The offer arrived by courier:

Base signing amount — $750,000.

And a 10% profit participation of the net-profit on top; but without any other residuals on DVD sale and such.

Somehow the details about the base signing amount had leaked to the media; and Hollywood didn't shut up for a week. Many movie directors, that were planning to offer Neil a movie before, suddenly vanished. Neil loved the after effect. He didn't like dealing with those fake smiles anyway.

The news was a cause of concern for many media houses. When the best of the movie child stars were earning an amount of a million for non-franchised work at the maximum; a $750k did look absurd and inflated. Especially when Neil only had one movie under his name.

'Thank god they didn't hear of the profit sharing clause.' Neil thought one day while riding back to home.

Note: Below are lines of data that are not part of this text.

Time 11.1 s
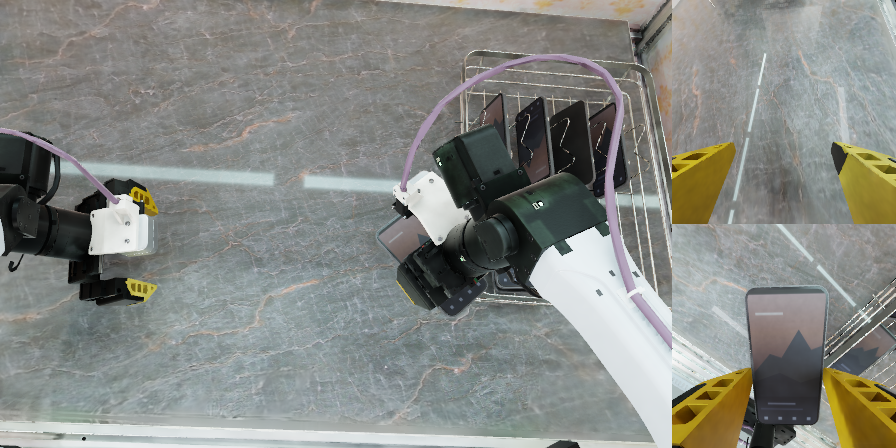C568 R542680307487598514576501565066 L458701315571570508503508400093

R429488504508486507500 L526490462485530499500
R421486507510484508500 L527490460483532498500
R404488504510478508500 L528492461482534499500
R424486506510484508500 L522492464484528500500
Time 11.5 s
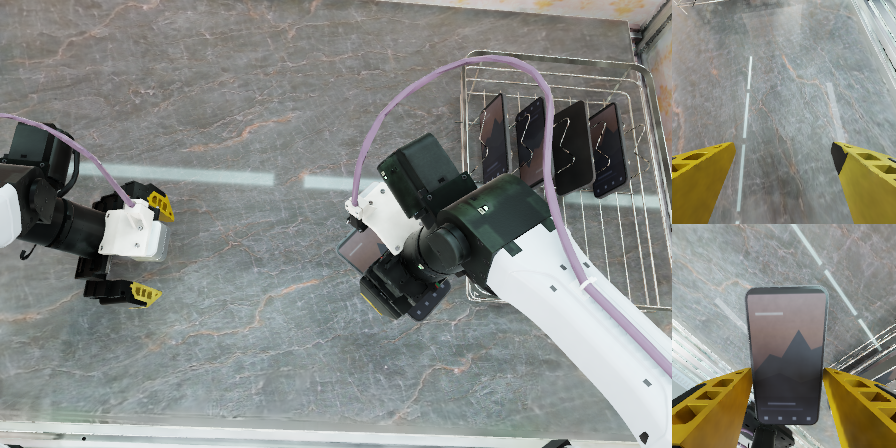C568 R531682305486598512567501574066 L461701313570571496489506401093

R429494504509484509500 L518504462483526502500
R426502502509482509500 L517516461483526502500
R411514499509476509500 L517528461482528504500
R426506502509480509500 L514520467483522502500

Over time, the world found its own reason for his exaggerated pay: industry goodwill and fan following. Private truth: every studio wanted a piece of the boy whose website could move box-office graphs.

---

Production was set for July 2000 through May 2001 at Warner Bros. Burbank. Half the film would unfold against vast blue- and green-screen soundstages; the rest on Kubrick's resurrected practical sets—miniature cities drowned under glass, half-sunken carnival rides, mechanical forests of chrome.

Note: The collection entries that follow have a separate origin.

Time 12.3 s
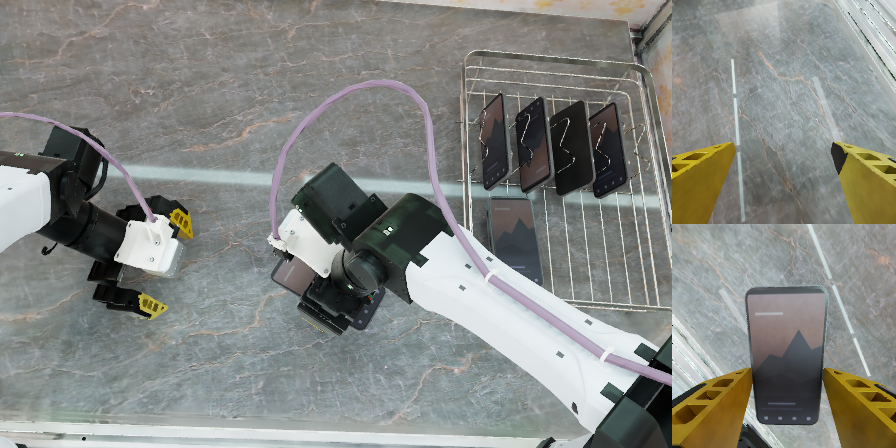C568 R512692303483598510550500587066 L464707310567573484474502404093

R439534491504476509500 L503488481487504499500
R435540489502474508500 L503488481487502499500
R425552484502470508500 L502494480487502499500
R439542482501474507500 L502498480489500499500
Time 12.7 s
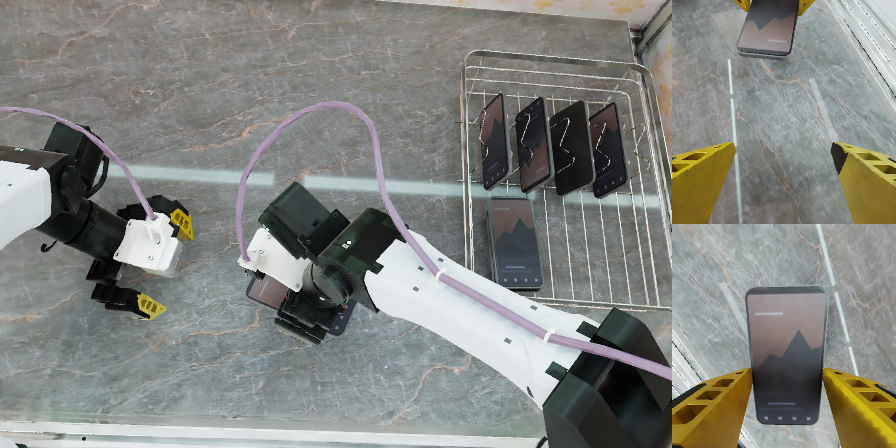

Spielberg wanted the human heart of the movie to come from real light on real faces; the machinery could wait for post-production.

Cindy flipped through the pages, eyes wide. "This officially marks you for a top-dog in the Hollywood. Spielberg is huge. It is as big as a franchise." She said.

Neil only smiled. "I'm just borrowing the role of Kubrik's imagination. The story already existed; I'm catching up."

By late November, as the Invitational approached, the world around him hummed with momentum.

Early mornings was running. Mornings were school; afternoons were water; nights were script notes and whispered phone calls from a director who maybe relied a little too much on a kid; but Neil didn't mind.

Sometimes, walking to parking lot after school, he'd spot Timothée waiting with Dakota under the same jacaranda tree that he had his first school picnic a week ago during lunch. Trading lines from some imaginary play.

The air around them felt weightless, almost rehearsed. Neil would nod, the boy would grin back, the girl would jump in excitement and for a second everything seemed aligned—the swimmer, the actor, the brood, all unknowingly orbiting the same future reel.

"I wonder what other surprises are out there for me to see," Neil wondered aloud as he sat back in the car. Only Robert was there that lunch. Hailey would be dropped by Dakota's mom at home. Dunphy's house only a slight detour from their route.

"Every secret needs someone to open the door, sir. I'm the secrets are also willing to be discovered by someone." Robert broke the professional silence and said with a emotionless tone.

'I guess, there's some secret that's waiting for me to walk throughtoo.' Robert thought silently.